Her course was complicated by grade 1 cytokine release syndrome, treated with one dose of tocilizumab. She also had neutropenia requiring levofloxacin prophylaxis and pancytopenia without transfusion requirements, and she was discharged to home.

Outpatient Follow-up

On her first outpatient follow-up visit (Day 18), the patient reported feeling fatigued but otherwise stable. Laboratory workup revealed that her absolute neutrophil count (ANC) was 600/μL, and her IgG quantitative level had dropped to 235 mg/dL. Given her history of hypogammaglobulinemia and increased risk for infections, the patient was started on weekly intravenous immunoglobulin (IVIG) replacement therapy to maintain her IgG levels and prevent further infections.

However, on her second outpatient follow-up visit, the patient reported experiencing multiple episodes of fever and chills. Laboratory workup revealed that she had developed a bloodstream infection with gram-positive cocci, likely originating from a central line catheter. She was admitted to the hospital and started on IV antibiotics, and her central line was removed. Her absolute neutrophil count continued to remain low, and she required multiple transfusions of blood products during her hospitalization.

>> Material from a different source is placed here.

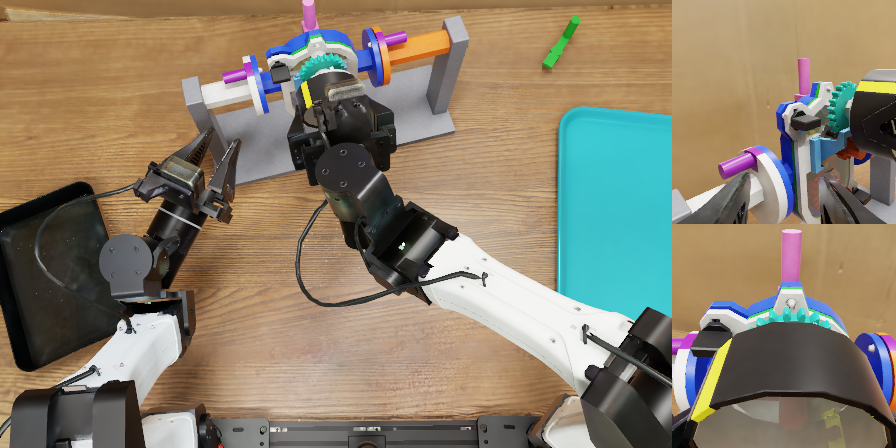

Given her persistent neutropenia and increased risk for infections, the patient was started on G-CSF to stimulate the production of white blood cells. She was also started on prophylactic antibiotics and antifungal therapy to prevent further infections; her cytomegalovirus DNA by real-time PCR was rechecked weekly and not detected, indicating no serologic evidence of reactivation.

After a prolonged hospital stay, the patient's neutrophil count gradually improved, and she was eventually discharged home with a plan for continued G-CSF, IVIG replacement therapy, and prophylactic antibiotics and antifungals. Her CAR T-cell therapy was deemed to have achieved a very good partial response by Day 60, and she was scheduled for close follow-up with her oncology team.

Discussion

This case study highlights the potential complications of CAR T-cell therapy in patients with pre-existing hypogammaglobulinemia and increased risk for infection. Patients with MM are especially prone to infection, with one study noting a 7-fold risk of infection for these patients compared with matched controls. Infection was found to be the cause of death for 22% of patients in the study by 1 year of follow-up.¹ Early recognition and management of neutropenia, prophylactic measures, and prompt treatment of infections are critical to achieving a successful outcome in these patients.

In the process of destroying malignant B cells, CD19-directed CAR T cells can also inadvertently target healthy B cells. This is known as having an “on-target/off-tumor” effect and, although leading to high rates of remission, may lead to B-cell aplasia and recurrent infections in turn. B-cell aplasia can last for extremely long durations, most likely because it is representative of an ongoing process in which active CAR T cells continue to kill B cells as they mature.² Although it is somewhat counterintuitive because of the higher risk for infection, this is why the duration of B-cell aplasia is a good indicator of the efficacy of therapy: short durations are associated with disease relapse.³ This reasoning is supported by data showing CAR T-cell expansion even in the settings of low leukemic disease burden or minimal residual disease, which suggests that both leukemic and B cells are important for the CAR T-cell expansion process.²

B-cell aplasia can lead to agammaglobulinemia and hypogammaglobulinemia, potentially resulting in sinopulmonary, bacterial, and other life-threatening infections.⁴ In fact, hypogammaglobulinemia occurred in 67% of patients beyond 90 days after CAR T-cell therapy in one study cohort of patients with B-cell acute lymphoblastic leukemia.⁵ Immunoglobulin replacement, which increases the level of serum immunoglobulin G (IgG), decreases the risk for sinopulmonary infections.³ Post–CAR T-cell administration immunoglobulin replacement is the standard of care for pediatric patients.⁶ Although there is a lack of data on the most effective frequency and mode of administration for immunoglobulin replacement in adults with B-cell aplasia, serum IgG levels of 720 to 1430 mg/dL have been shown to be protective against infections.³ For adults with hypogammaglobulinemia plus a history of recurrent or chronic infections, IV immunoglobulin replacement should be performed following CAR T-cell therapy.⁷ Those patients who develop B-cell aplasia and hypogammaglobulinemia and/or frequent infections may require long-term monthly SC or IV immunoglobulin replacement.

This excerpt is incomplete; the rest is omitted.